Visto el Estrecho desde esta altura los detalles pierden importancia. El mar es el elemento dominante. Su aparente calma transmite la sensación de que estoy a los pies de un gran lago que es llenado en este instante con las aguas procedentes de un enorme manantial, el Océano Atlántico. No puedo ver su fondo, pero sé a ciencia cierta que no es un mar inerte, sino lleno de vida. Bajo la superficie de este amplio círculo azul bulle la vida en multitud de formas, colores y tamaños.
Un barco pesquero que a esta hora del mediodía regresa al puerto ceutí es buena prueba de la riqueza de estas aguas.
Otros barcos, de mucho mayor calado, con sus proas mirando al Atlántico, fondean en la entrada de la bahía de Ceuta. Aquí hacen acopio de suministros y combustible antes de seguir su travesía. El avituallamiento de barcos, junto a la pesca, han sido dos de las principales actividades de las gentes de esta ciudad. Del fondo del mar que admiro ahora se han recuperado una gran cantidad de ánforas y anclas púnicas y romanas que atestiguan el carácter marinero de esta ciudad. Por desgracia, los trabajos pioneros en arqueología submarina realizados por Juan Bravo no han tenido continuidad en el tiempo. Aún quedan muchos arqueológicos depositados sobre este lecho marino.
Ahora que presto atención me doy cuenta de que un ejército de pequeñas nubes está desfilando a paso marcial por la costa norte del Estrecho. El cielo cambia su aspecto a cada momento. Las nubes situadas en medio del canal marino aparecen difuminadas por el intenso viento.
Aunque estoy sentado al sol empiezo a sentir algo de frío. Para combatirlo empiezo andar sin dejar de escribir y busco refugio a sotavento de los muros de la fortaleza del Hacho. Mi nueva ubicación mira hacia Oriente teniendo como punto de referencia el faro de Ceuta. Sobre su linterna vuela un par de aves rapaces. Una de ellas, dibujando círculos, se dirige hacia donde me encuentro y la puedo fotografiar. Se trata de un bello ejemplar de milano negro.

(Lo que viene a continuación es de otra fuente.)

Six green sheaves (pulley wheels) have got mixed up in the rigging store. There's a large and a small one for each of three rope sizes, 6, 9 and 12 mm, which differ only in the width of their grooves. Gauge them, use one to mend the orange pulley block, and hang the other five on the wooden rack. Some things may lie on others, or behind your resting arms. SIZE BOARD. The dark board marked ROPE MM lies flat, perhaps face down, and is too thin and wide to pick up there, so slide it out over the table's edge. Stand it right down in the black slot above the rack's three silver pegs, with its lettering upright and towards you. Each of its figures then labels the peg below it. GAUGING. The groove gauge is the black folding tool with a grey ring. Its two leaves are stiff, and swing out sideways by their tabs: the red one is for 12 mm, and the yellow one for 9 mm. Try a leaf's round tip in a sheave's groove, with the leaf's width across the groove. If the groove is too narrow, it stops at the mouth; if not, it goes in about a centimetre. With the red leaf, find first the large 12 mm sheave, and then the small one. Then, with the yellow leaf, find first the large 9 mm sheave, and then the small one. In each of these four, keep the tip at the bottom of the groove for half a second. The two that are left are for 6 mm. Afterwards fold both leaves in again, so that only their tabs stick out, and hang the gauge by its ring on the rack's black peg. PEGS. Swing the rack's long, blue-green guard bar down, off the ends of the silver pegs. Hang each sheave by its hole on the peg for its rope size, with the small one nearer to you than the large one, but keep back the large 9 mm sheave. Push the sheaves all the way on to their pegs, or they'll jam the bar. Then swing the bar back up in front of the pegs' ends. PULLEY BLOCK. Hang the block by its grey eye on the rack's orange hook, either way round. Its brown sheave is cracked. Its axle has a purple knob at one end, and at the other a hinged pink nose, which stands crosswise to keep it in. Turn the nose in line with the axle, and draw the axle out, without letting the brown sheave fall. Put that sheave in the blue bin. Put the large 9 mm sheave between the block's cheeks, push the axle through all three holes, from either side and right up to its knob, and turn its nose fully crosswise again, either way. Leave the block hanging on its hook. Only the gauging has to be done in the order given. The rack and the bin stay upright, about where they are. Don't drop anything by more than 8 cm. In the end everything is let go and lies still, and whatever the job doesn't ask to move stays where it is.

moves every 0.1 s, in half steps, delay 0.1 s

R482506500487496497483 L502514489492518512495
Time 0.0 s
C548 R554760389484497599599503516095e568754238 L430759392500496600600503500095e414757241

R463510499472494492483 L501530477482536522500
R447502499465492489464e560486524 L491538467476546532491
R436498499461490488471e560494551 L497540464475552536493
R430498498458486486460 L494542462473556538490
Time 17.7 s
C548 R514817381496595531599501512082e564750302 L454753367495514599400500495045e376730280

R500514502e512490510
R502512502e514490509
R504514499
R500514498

Rodeado de altabacas percibo con claridad su intenso aroma y me entrego en coger algunas moras. El contraste de colores deleita a mis ojos. El celeste jaspeado del cielo, el azul del mar, el blanco del faro, el beis del suelo y los muros de la ciudadela militar, junto al verde de los pinos, componen un cuadro de gran belleza.
Podría estar aquí horas y horas sin dejar de escribir inspirado por toda la belleza de este día y de este lugar. Ahora debo regresar a casa, pero no vuelvo con las manos vacías. Llevo conmigo los recuerdos y los apuntes de una mañana inolvidable. Estos regalos que me entrega generosamente la naturaleza son los más queridos para mí. Cada que me llama para recogerlo no dudo en acudir presto, con todos mis sentidos despiertos y las puertas de mi alma abiertas de par en par. Pienso que estos presentes son señuelos que me envía la Madre Tierra para que acuda junto a ello. Todos, incluido ella, necesitamos que alguien nos escuche con atención, sintiendo que nos aman y aprecian. Cuento lo que me dice la Gran Diosa sin ambages ni cuentos.